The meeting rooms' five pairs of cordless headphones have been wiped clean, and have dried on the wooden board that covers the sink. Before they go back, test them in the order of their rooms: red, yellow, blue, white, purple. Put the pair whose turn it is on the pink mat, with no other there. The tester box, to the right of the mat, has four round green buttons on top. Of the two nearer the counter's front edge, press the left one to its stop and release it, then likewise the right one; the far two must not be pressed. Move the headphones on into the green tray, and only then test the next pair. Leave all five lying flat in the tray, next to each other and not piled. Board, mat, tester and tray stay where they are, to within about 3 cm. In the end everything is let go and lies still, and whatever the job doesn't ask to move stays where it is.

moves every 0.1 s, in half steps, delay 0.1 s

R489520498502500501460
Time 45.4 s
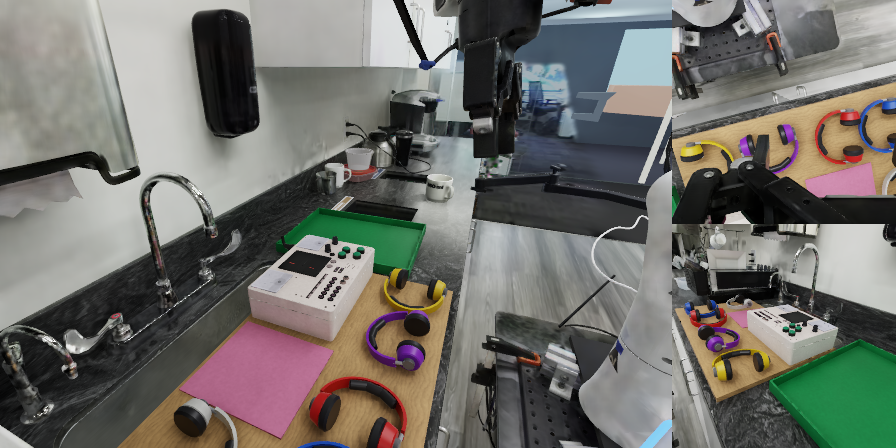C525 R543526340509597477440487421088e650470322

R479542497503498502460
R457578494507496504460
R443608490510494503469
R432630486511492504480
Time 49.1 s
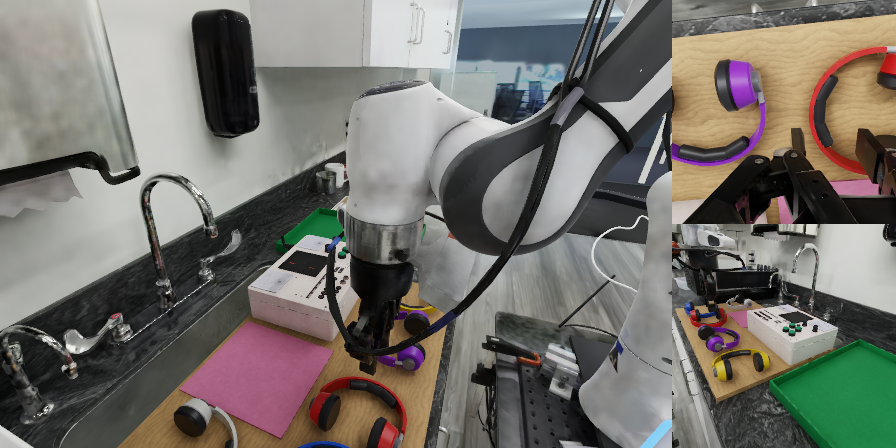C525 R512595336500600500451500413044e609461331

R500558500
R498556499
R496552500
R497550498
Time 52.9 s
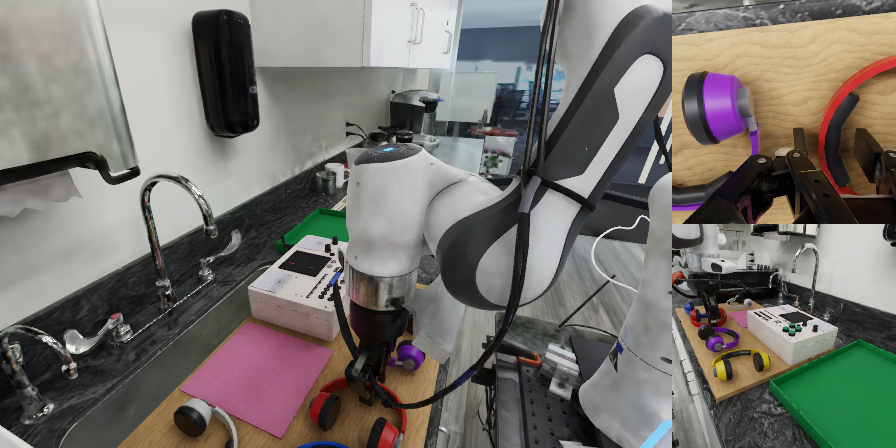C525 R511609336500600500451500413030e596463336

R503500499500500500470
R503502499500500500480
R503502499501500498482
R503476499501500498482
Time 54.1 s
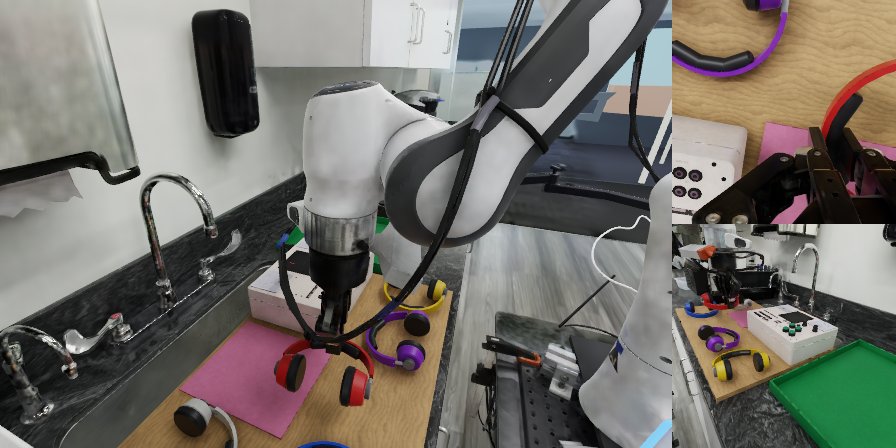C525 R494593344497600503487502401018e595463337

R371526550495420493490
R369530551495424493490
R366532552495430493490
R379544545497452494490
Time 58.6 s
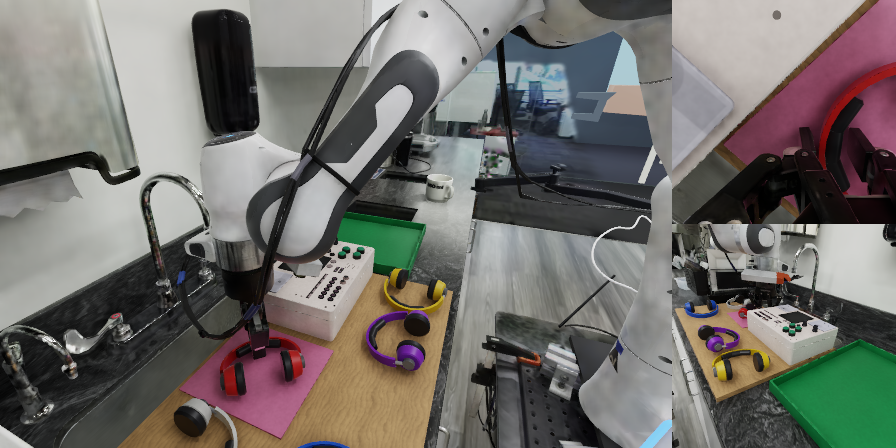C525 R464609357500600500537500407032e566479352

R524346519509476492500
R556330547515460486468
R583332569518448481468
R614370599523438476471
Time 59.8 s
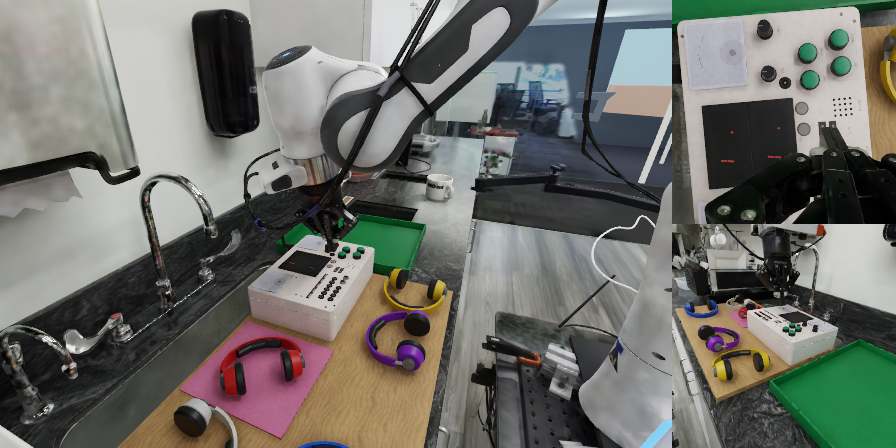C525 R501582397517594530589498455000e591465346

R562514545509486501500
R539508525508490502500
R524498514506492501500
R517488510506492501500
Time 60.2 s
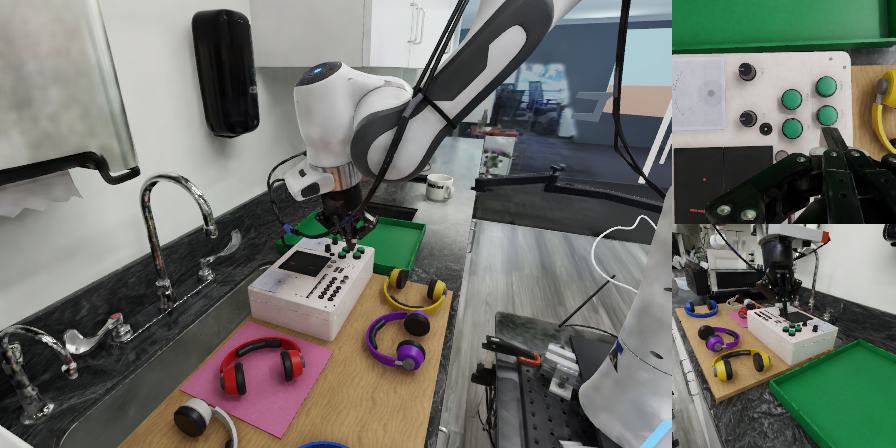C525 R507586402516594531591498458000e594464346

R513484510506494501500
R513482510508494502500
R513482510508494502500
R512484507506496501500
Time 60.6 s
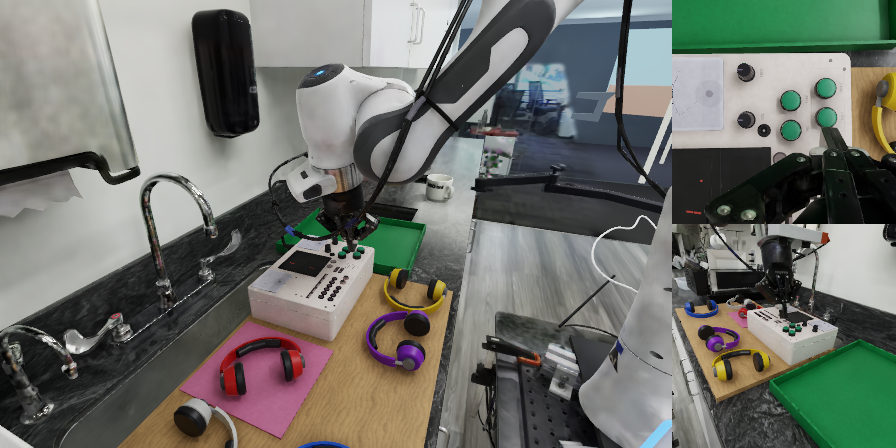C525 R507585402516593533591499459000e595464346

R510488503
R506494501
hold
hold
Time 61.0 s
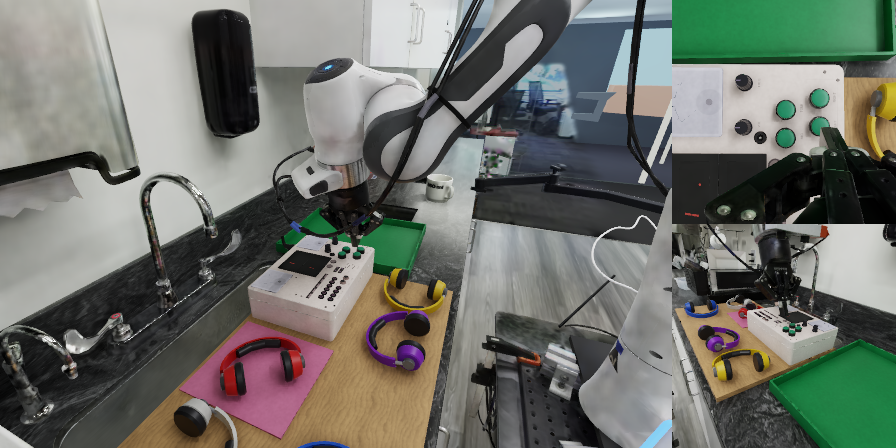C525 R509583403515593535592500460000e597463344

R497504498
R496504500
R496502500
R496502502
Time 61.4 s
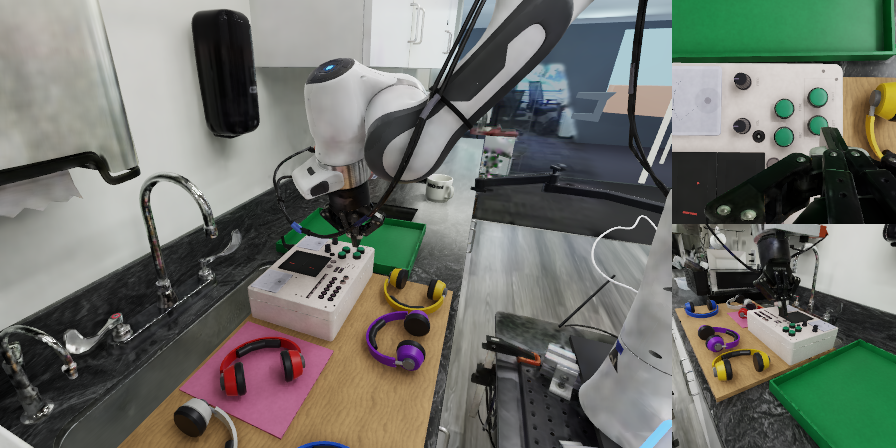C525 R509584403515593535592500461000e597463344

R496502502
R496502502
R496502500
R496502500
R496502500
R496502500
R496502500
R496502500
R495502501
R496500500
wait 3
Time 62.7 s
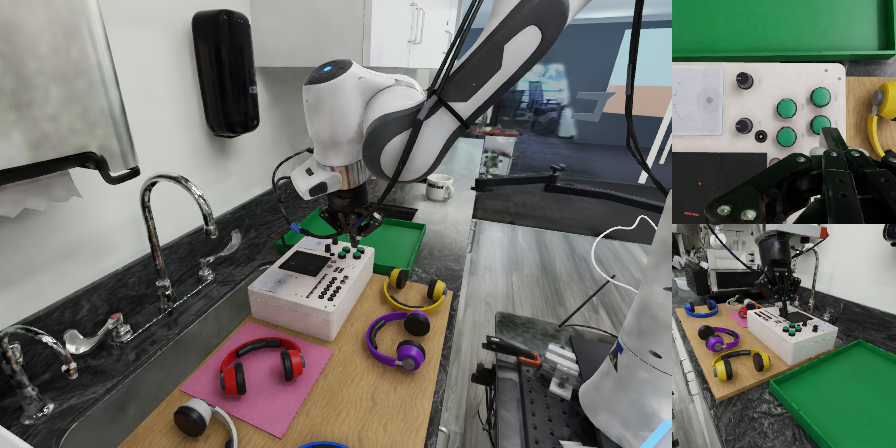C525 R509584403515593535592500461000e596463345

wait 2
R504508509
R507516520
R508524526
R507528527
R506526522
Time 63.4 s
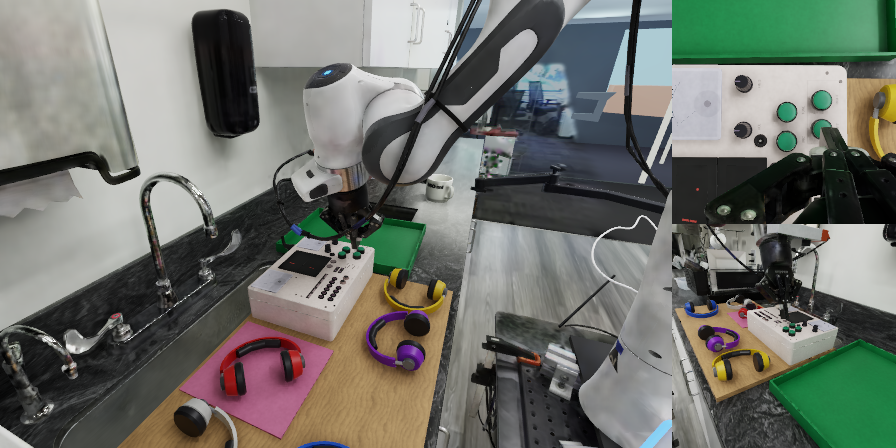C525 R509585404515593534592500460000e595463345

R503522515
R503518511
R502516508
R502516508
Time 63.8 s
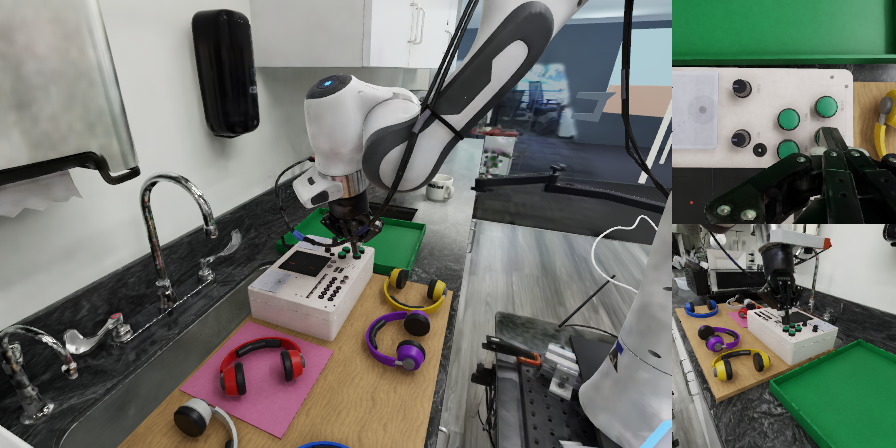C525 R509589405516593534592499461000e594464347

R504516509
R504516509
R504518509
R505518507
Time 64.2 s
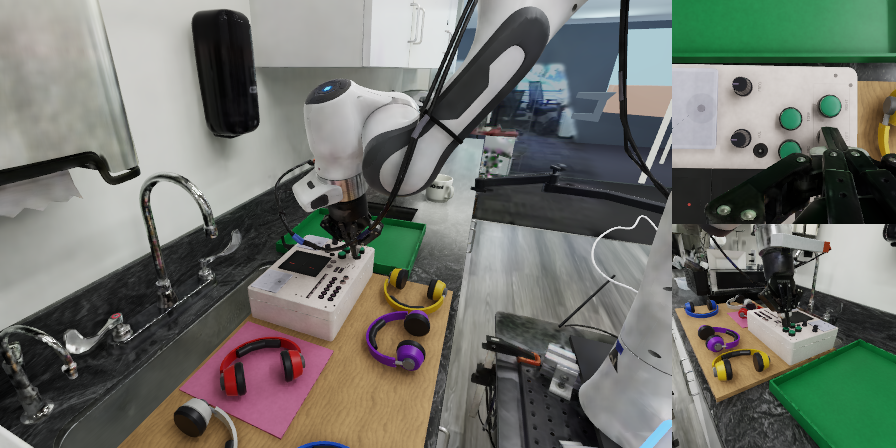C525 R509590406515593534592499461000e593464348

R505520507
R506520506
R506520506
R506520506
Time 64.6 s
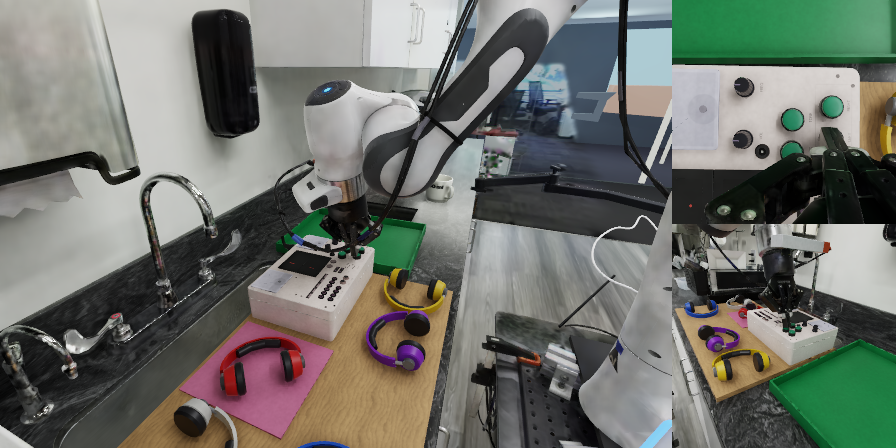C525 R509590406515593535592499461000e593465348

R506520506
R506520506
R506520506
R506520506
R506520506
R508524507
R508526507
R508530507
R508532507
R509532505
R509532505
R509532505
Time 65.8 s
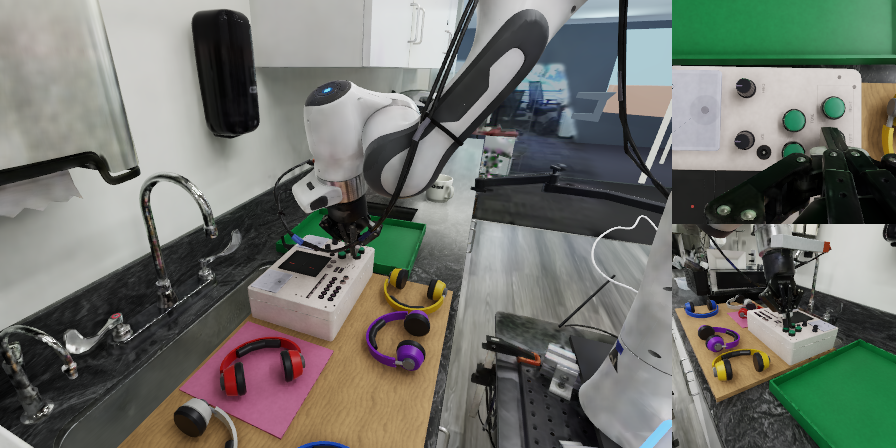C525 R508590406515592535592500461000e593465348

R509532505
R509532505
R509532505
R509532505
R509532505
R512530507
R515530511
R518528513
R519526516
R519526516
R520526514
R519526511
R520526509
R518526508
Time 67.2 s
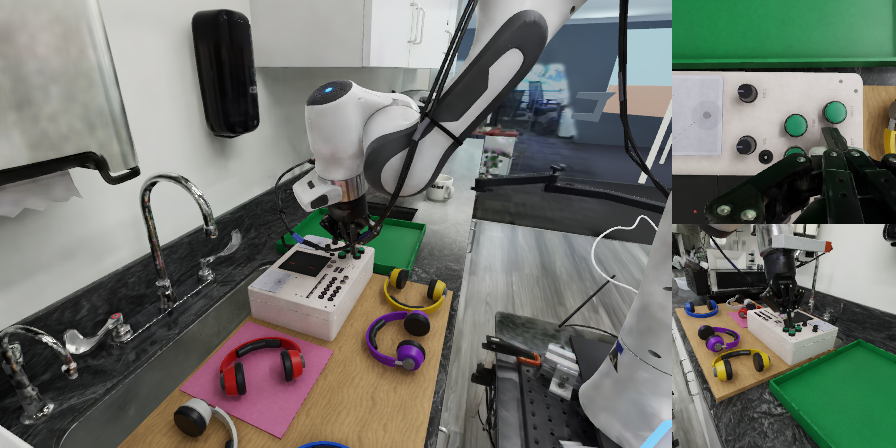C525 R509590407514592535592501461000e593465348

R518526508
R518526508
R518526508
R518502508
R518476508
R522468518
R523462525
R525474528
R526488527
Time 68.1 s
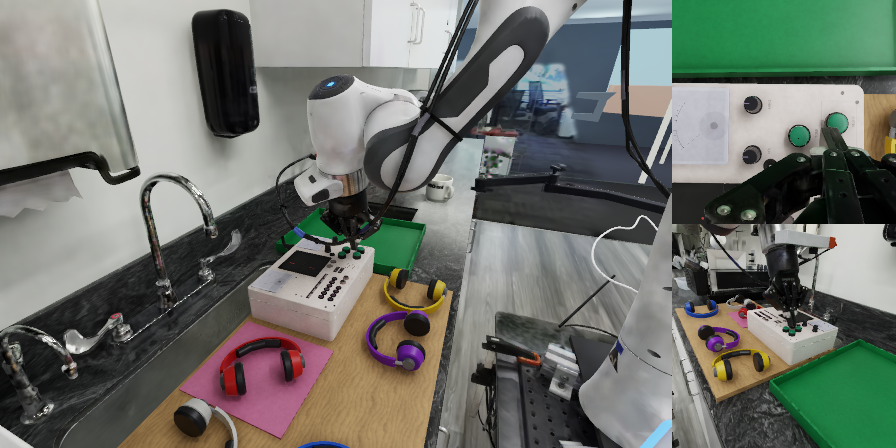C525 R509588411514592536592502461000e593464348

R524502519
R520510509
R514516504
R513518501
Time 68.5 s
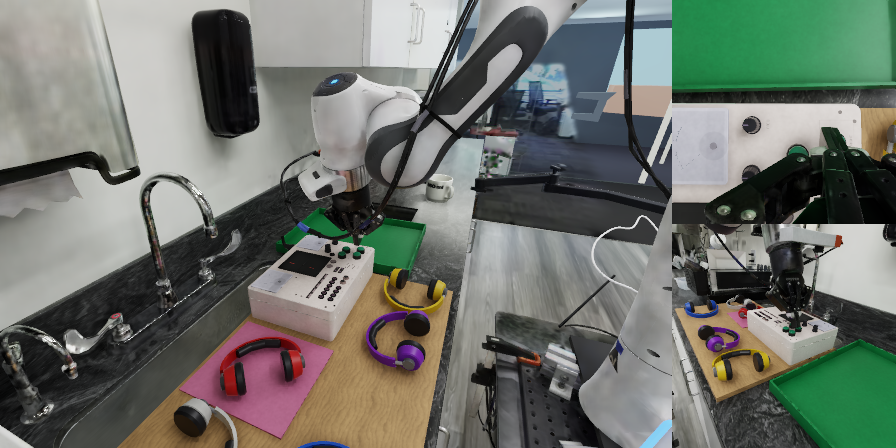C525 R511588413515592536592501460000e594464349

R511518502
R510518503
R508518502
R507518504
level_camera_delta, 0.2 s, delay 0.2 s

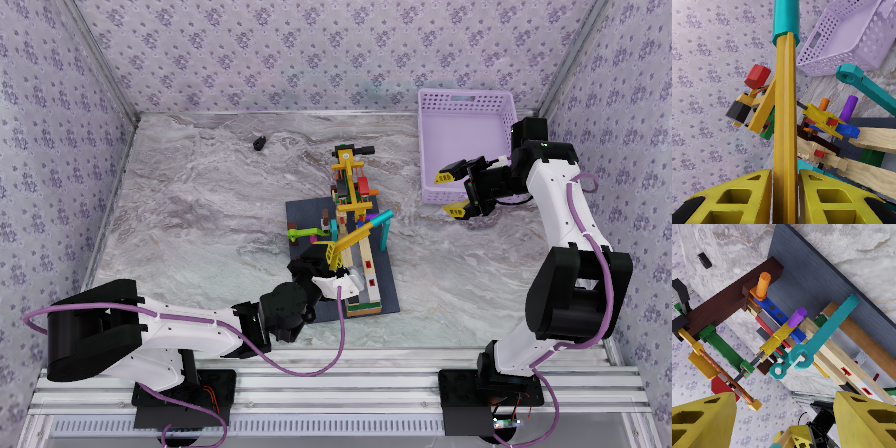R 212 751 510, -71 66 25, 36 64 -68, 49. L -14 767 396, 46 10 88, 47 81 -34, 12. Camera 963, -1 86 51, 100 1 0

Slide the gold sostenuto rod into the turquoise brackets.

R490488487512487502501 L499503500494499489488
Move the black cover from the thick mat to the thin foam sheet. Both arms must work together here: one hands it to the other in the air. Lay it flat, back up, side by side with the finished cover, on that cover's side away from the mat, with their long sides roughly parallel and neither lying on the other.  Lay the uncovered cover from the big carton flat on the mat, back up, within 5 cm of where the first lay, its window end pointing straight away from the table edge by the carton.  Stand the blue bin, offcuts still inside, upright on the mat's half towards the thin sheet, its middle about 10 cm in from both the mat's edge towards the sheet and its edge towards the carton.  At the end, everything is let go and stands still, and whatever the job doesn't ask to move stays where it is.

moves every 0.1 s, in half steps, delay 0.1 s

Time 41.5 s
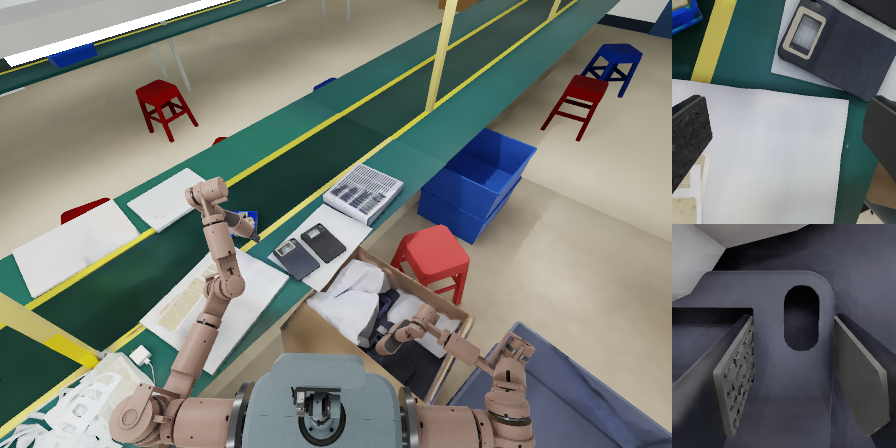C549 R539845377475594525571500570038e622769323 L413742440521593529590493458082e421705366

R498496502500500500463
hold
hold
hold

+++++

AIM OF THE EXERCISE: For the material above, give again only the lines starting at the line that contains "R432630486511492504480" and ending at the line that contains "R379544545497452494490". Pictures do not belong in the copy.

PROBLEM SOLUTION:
R432630486511492504480
Time 49.1 s
C525 R512595336500600500451500413044e609461331

R500558500
R498556499
R496552500
R497550498
Time 52.9 s
C525 R511609336500600500451500413030e596463336

R503500499500500500470
R503502499500500500480
R503502499501500498482
R503476499501500498482
Time 54.1 s
C525 R494593344497600503487502401018e595463337

R371526550495420493490
R369530551495424493490
R366532552495430493490
R379544545497452494490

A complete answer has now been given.